I used Decision Tree Learner to create a model and followed it with PMML Writer.
The Column Filter shows the state of the dataset just prior to the Decision Tree Learner.
Then I used PMML Reader to read the PMML file. The PMML Reader node executes without error.
Then I attach either the PMML Classifier or the JPMML classifier and I get error messages indicating that fields not present in the data flow at the time of Learning are required to apply the model to new data. The error message indicates that an column that was not in the flow at the time of Learning , and also not selected by the Learner, is needed to apply the model to new data!
Decision Tree Prediction failed. Could not find attribute 'Risk_Score'
ERROR JPMML Classifier 0:3 Execute failed: The column Risk_Score does not exist in the table
Looking at the Decition Tree Learner, the PMML shows that only 4 input variables and one output variable were needed.

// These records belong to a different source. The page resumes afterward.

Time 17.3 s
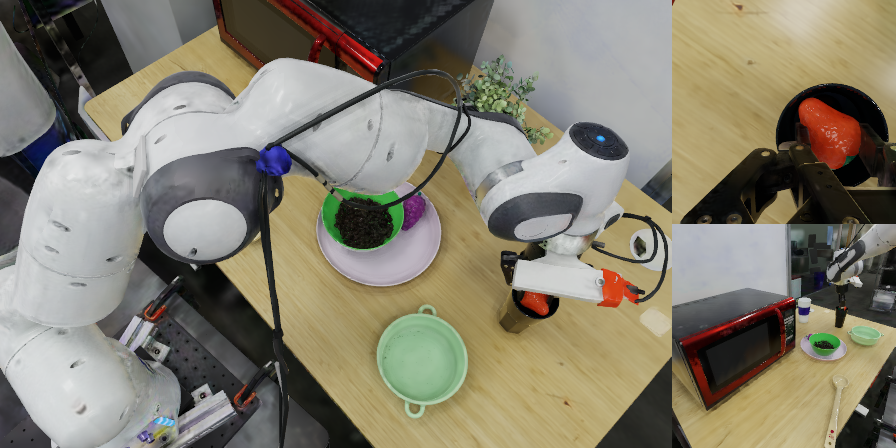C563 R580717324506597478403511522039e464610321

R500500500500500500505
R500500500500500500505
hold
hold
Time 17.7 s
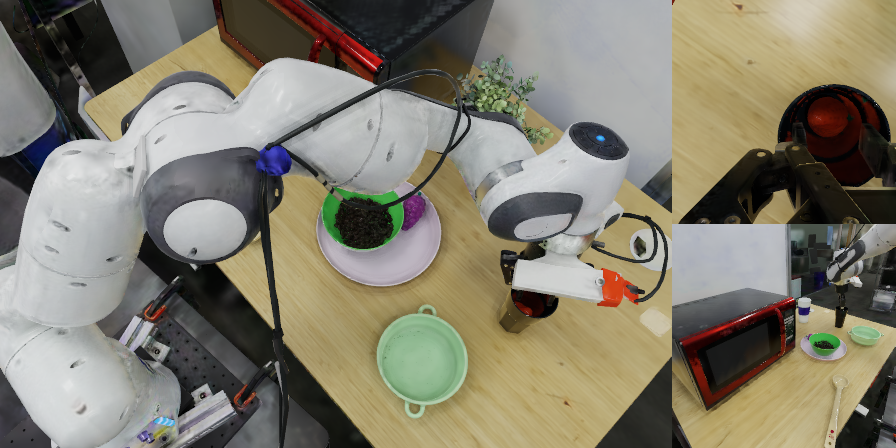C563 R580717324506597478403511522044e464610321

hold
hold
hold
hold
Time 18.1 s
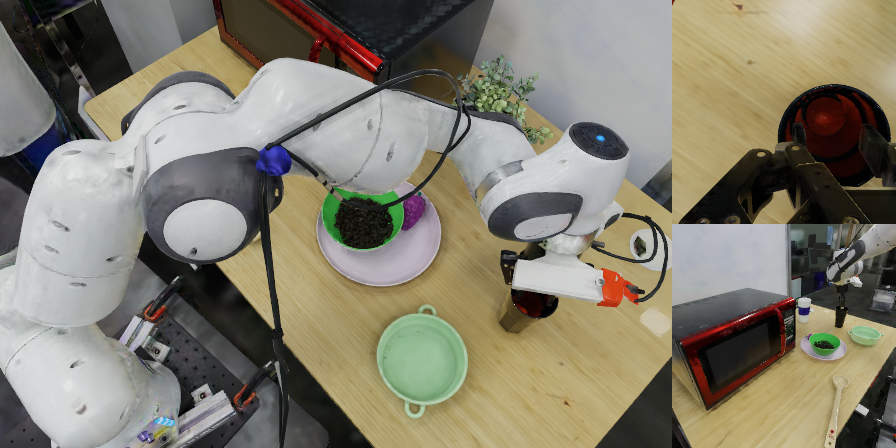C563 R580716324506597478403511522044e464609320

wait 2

Yet the PMML Reader version includes many more fields.
So it looks to me like the PMML was written out to include both columns that were filtered and columns that were not used by the model, and that all of this junk is now required to deploy the model. Is this an accurate interpretation?
If so, what comes to my mind is that I would need to build a model, write out the winning data to disk. Read it back in, retrain the model, and then write out the PMML that does not know about other fields in the file.
Surely there is some easier way? Can you help me see what I am missing?